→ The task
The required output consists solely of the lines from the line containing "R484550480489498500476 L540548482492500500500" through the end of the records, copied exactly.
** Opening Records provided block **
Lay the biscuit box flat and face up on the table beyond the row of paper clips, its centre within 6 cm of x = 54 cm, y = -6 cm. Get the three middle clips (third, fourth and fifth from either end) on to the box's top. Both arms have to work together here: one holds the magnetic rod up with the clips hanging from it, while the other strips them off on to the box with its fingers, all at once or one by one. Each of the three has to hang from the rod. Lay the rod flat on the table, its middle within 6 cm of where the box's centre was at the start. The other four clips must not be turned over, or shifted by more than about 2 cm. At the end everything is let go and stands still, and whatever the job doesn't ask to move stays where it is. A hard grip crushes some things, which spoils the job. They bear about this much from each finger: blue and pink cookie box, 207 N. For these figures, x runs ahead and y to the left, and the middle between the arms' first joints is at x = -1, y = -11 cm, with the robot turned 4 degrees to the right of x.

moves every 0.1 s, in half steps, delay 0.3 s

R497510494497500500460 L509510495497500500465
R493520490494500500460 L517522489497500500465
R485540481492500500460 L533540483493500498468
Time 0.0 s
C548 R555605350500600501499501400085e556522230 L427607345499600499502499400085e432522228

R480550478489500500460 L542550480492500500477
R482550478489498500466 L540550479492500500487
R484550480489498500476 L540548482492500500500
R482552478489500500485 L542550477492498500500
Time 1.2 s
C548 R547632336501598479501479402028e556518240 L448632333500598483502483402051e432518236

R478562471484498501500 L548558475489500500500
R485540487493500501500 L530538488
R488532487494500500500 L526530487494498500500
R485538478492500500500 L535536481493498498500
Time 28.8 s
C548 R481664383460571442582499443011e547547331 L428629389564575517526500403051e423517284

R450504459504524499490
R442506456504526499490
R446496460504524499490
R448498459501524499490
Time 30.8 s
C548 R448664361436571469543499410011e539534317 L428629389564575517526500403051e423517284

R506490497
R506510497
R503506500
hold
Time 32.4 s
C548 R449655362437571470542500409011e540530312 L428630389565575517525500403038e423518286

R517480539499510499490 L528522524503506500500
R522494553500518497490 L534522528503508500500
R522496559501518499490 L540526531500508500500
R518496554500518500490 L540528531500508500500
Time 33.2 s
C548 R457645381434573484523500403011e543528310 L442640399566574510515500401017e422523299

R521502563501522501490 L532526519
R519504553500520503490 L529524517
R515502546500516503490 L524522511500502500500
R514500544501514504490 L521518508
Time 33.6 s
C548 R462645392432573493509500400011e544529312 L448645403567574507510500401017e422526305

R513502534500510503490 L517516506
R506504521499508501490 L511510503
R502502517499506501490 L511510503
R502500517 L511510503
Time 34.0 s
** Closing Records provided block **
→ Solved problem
R484550480489498500476 L540548482492500500500
R482552478489500500485 L542550477492498500500
Time 1.2 s
C548 R547632336501598479501479402028e556518240 L448632333500598483502483402051e432518236

R478562471484498501500 L548558475489500500500
R485540487493500501500 L530538488
R488532487494500500500 L526530487494498500500
R485538478492500500500 L535536481493498498500
Time 28.8 s
C548 R481664383460571442582499443011e547547331 L428629389564575517526500403051e423517284

R450504459504524499490
R442506456504526499490
R446496460504524499490
R448498459501524499490
Time 30.8 s
C548 R448664361436571469543499410011e539534317 L428629389564575517526500403051e423517284

R506490497
R506510497
R503506500
hold
Time 32.4 s
C548 R449655362437571470542500409011e540530312 L428630389565575517525500403038e423518286

R517480539499510499490 L528522524503506500500
R522494553500518497490 L534522528503508500500
R522496559501518499490 L540526531500508500500
R518496554500518500490 L540528531500508500500
Time 33.2 s
C548 R457645381434573484523500403011e543528310 L442640399566574510515500401017e422523299

R521502563501522501490 L532526519
R519504553500520503490 L529524517
R515502546500516503490 L524522511500502500500
R514500544501514504490 L521518508
Time 33.6 s
C548 R462645392432573493509500400011e544529312 L448645403567574507510500401017e422526305

R513502534500510503490 L517516506
R506504521499508501490 L511510503
R502502517499506501490 L511510503
R502500517 L511510503
Time 34.0 s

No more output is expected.